Truth about who we are and what we are going through in our lives is something we are all eager to learn about. But the truth is often hidden behind veils, veils of misconception and illusions for us to uncover. Unraveling the truth can be anything but easy. However, it is not impossible. If you turn to the way of life that was practiced thousands of years ago and which is believed to cure illnesses of the body, the mind and the soul; namely yoga, the truth can, indeed, be found. Though there are many different yoga types that lead to the truth, nothing does that better than Jnana yoga.
Jnana yoga, also called Gyana yoga, is one of the types of yoga mentioned in Hindu philosophies. The word Jnana means “knowledge” in Sanskrit and thus, Jnana yoga is a yoga type often referred to as “path of knowledge”. Jnana yoga is the path of knowledge, the path to the truth. Based on the Hindu philosophy of non-dualism called Advaita Vedanta, Jnana yoga helps you realize who you are and what experiences you are having thus leading you closer to the truth. Jnana yoga helps you clear the fog and see your true selves in a whole new light. The illusion with which we view ourselves and our life is removed and the void is filled by the truth, the enlightenment which people want to attain.
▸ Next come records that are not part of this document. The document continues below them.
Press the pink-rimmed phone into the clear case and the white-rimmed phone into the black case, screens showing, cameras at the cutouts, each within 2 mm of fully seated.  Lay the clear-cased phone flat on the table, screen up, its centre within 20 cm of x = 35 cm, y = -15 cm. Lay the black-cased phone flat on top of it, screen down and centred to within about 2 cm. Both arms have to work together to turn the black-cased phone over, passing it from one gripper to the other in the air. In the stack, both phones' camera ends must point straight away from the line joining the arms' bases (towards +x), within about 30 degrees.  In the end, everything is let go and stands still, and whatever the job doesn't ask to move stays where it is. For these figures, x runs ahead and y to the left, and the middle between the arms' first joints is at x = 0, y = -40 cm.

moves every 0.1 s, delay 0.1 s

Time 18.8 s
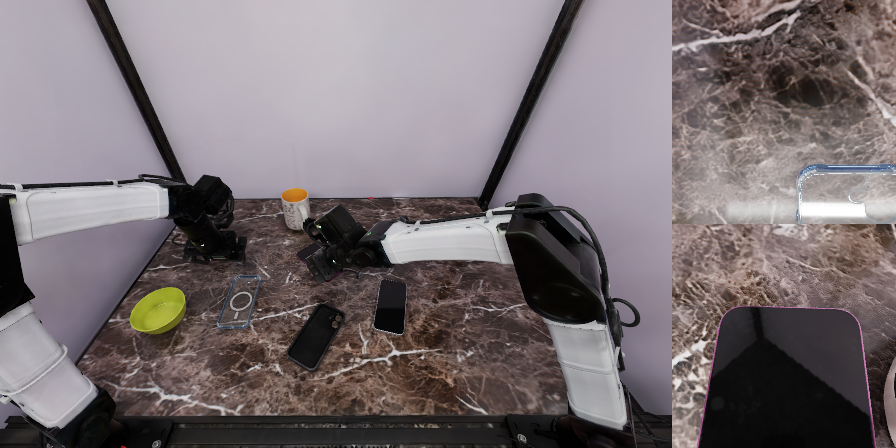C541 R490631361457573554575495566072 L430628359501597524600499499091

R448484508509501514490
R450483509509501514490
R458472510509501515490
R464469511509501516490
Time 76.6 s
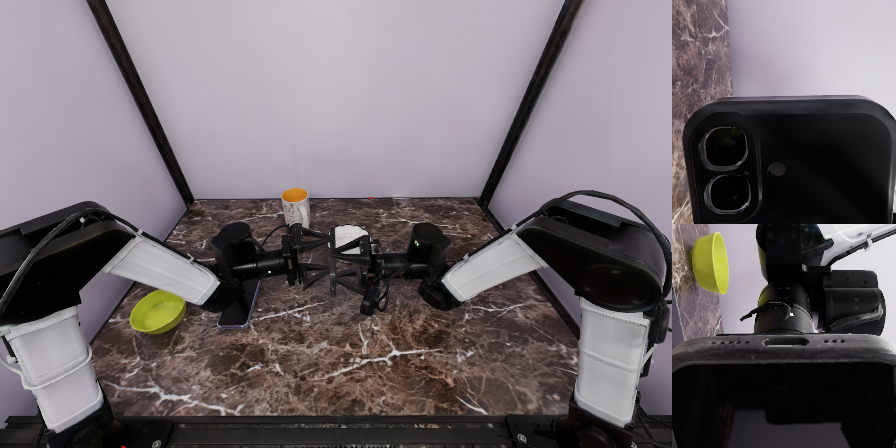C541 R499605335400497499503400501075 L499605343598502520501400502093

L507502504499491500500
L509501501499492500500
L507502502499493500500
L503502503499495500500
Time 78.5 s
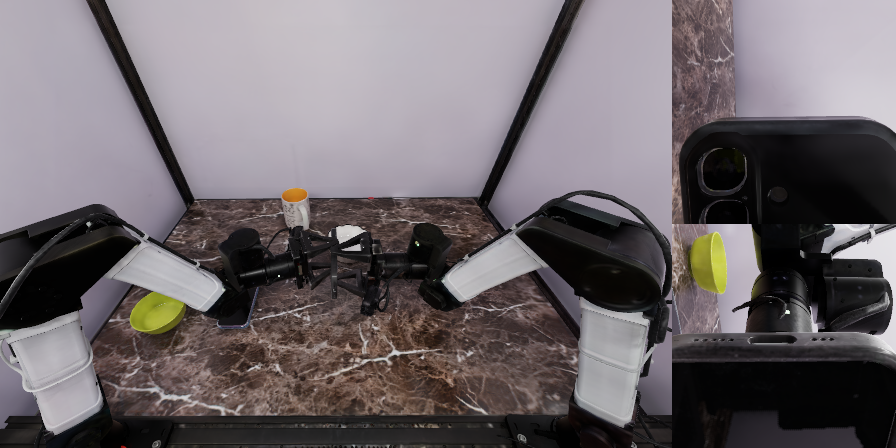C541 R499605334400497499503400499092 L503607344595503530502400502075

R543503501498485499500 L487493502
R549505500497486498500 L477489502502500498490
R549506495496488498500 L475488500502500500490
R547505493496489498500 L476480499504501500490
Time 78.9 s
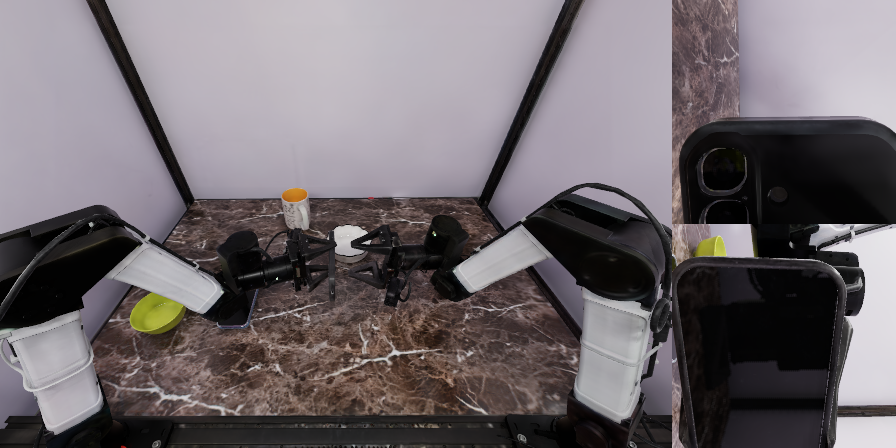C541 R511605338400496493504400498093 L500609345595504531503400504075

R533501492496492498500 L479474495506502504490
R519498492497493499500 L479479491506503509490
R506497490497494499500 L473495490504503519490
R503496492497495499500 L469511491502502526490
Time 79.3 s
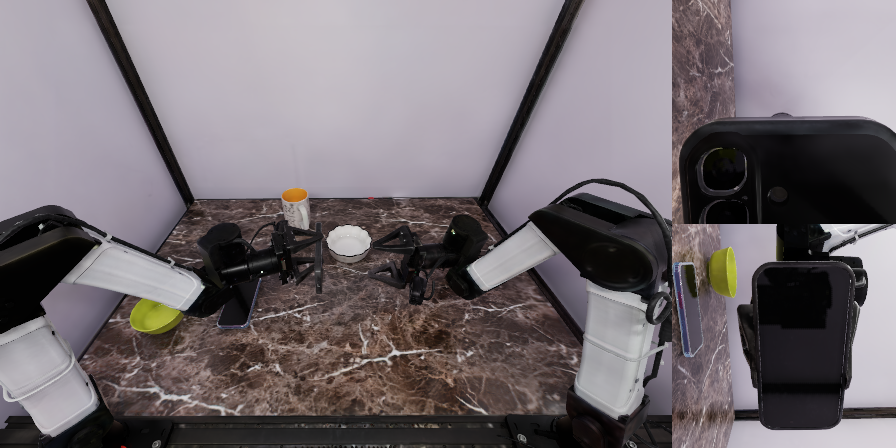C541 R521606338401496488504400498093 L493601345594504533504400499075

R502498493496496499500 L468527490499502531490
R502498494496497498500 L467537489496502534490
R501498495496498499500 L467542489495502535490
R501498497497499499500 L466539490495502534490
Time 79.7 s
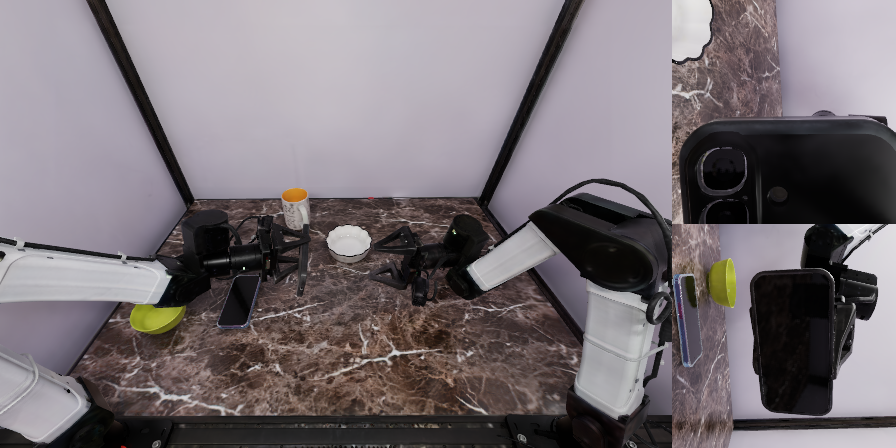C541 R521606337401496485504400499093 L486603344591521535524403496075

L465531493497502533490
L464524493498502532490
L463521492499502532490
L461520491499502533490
In the practice of Jnana yoga, the prime focus is on mediation when the practitioner sheds all deluded feelings of life and oneself to learn the absolute truth. The deluded thoughts and feelings are patiently removed, time and again if required, to become in tune with the reality. One common technique used to obtain this attunement with reality is neti-neti which means “not this, not this”. Should any thought, concept, image or sound that is not related to the goal of mediation appear during the meditation to distract the practitioner, he is simply to say neti-neti to dismiss it.
The best thing about Jnana yoga is that you are not forced to accept any preliminary idea or dogma when practicing it. Attainment of Jnana arises from experiences anyone can have but they need deep contemplation and meditation. And mediation is not the only way of practicing this yoga type; you practice it as you live! When you know your true self and the reality about life, you can deal with worries and fears easily. When you apply the comprehension attained from mediation to your reactions to experiences, you live Jnana yoga.